The SOM is one efficient solution for the problems of unstructured visualization of documents and unstructured data. With a properly constructed SOM, you can analyze literally millions of unstructured documents that can be merged into a single SOM. The SOM deals not only with individual unstructured documents but relationships between documents as well. The SOM may show text that is correlated to other text. For example, in the medical field, working with medical patient records, this ability to correlate is very attractive. The SOM also allows the analyst to see the larger picture as well as drilling down to the detailed picture. The SOM goes down to the individual stemmed-text level, and that is as accurate as textual processing can become. All these characteristics have resulted in the growing popularity of SOM visualizations in order to assist visual inspection of complex high-dimensional data. For the end user the flexibility of the SOM algorithm is defined through a number of parameters. For appropriate configuration of the network, and tuning the visualization output, user-defined parameters include grid dimensions (2-D, 3-D), grid shape (rectangle, hexagon), number of output nodes, neighborhood function, heighborhood size, learning-rate function, initial weights in the network, way of learning and number of iterations, and order of input samples.
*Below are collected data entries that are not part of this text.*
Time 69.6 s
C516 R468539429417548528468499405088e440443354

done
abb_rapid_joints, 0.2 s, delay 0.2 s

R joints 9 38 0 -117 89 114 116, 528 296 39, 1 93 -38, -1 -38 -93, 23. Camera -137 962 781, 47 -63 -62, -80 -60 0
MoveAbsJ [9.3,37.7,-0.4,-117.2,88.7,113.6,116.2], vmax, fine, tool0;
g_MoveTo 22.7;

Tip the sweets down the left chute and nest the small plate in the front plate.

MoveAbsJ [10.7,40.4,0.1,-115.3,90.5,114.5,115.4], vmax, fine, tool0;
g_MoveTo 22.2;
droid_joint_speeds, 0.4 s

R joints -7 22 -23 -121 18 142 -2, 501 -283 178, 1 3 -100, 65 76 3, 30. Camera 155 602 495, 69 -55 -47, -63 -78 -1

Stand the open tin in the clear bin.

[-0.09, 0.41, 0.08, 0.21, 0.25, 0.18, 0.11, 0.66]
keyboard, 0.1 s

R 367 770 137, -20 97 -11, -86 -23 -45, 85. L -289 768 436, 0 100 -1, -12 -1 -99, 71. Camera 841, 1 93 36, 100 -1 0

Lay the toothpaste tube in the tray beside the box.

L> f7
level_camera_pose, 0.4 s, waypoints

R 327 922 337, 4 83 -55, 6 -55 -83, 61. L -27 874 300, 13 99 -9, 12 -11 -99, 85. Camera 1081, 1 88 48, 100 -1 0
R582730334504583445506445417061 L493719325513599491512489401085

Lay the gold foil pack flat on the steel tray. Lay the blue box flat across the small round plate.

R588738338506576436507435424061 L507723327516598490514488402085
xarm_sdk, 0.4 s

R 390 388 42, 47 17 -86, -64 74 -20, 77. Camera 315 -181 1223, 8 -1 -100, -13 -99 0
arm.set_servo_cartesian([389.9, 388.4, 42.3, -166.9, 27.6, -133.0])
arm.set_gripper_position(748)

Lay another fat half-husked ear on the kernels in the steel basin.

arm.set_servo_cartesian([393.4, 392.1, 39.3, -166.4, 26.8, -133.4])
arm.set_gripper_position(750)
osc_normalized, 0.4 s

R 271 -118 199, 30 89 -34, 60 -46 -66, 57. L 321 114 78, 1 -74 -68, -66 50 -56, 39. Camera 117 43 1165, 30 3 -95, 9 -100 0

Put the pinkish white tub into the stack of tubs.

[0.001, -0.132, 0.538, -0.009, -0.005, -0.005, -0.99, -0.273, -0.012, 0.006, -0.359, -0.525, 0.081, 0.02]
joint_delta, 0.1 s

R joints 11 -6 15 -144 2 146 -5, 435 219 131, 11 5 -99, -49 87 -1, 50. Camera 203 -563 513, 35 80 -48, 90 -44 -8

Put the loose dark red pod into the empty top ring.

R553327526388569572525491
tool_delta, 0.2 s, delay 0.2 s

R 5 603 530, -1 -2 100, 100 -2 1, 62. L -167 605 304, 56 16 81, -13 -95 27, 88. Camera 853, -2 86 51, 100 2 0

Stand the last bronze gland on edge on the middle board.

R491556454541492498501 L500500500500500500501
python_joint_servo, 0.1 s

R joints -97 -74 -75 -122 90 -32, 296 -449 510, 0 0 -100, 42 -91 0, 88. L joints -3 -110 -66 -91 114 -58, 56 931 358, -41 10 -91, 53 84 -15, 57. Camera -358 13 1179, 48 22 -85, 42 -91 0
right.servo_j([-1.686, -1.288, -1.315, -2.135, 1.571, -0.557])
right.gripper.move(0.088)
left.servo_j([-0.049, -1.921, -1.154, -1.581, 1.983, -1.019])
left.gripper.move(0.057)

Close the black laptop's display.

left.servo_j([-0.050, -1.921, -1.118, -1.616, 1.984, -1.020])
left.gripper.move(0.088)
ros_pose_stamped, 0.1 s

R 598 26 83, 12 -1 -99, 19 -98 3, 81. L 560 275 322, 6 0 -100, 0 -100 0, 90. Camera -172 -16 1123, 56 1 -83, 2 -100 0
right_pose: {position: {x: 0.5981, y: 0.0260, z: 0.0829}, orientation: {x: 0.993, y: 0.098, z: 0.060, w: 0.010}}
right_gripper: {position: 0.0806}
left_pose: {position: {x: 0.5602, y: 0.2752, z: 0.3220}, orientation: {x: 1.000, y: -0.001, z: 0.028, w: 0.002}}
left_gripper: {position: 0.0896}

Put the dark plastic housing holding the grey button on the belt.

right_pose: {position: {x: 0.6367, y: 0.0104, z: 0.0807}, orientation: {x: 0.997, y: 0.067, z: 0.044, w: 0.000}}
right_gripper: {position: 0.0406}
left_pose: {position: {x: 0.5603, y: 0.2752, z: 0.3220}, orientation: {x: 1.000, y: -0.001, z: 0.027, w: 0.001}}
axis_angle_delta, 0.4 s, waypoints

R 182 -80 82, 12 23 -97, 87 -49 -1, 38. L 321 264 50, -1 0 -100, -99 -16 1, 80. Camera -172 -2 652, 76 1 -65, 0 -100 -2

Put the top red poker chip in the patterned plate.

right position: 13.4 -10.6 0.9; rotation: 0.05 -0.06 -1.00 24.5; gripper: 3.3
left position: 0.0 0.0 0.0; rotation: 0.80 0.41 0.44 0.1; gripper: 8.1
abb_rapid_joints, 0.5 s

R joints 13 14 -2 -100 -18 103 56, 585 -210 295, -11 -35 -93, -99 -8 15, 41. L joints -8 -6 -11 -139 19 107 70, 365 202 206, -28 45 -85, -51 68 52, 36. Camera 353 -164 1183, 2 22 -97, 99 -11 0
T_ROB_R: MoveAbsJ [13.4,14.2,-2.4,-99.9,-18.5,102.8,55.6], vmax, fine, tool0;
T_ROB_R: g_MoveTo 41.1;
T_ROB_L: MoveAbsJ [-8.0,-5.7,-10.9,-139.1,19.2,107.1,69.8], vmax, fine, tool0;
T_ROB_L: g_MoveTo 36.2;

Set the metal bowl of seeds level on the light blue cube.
15.6 VISUALIZATION SYSTEMS FOR DATA MINING
Many organizations, particularly within the business community, have made significant investments in collecting, storing, and converting business information into results that can be used. Unfortunately, typical implementations of business “intelligence software” have proven to be too complex for most users except for their core reporting and charting capabilities. Users’ demands for multidimensional analysis, finer data granularity, and multiple-data sources, simultaneously, all at Internet speed, require too much specialist intervention for broad utilization. The result is a report explosion in which literally hundreds of predefined reports are generated and pushed throughout the organization. Every report produces another. Presentations get more complex. Data are exploding. The best opportunities and the most important decisions are often the hardest to see. This is in direct conflict with the needs of frontline decision makers and knowledge workers who are demanding to be included in the analytical process.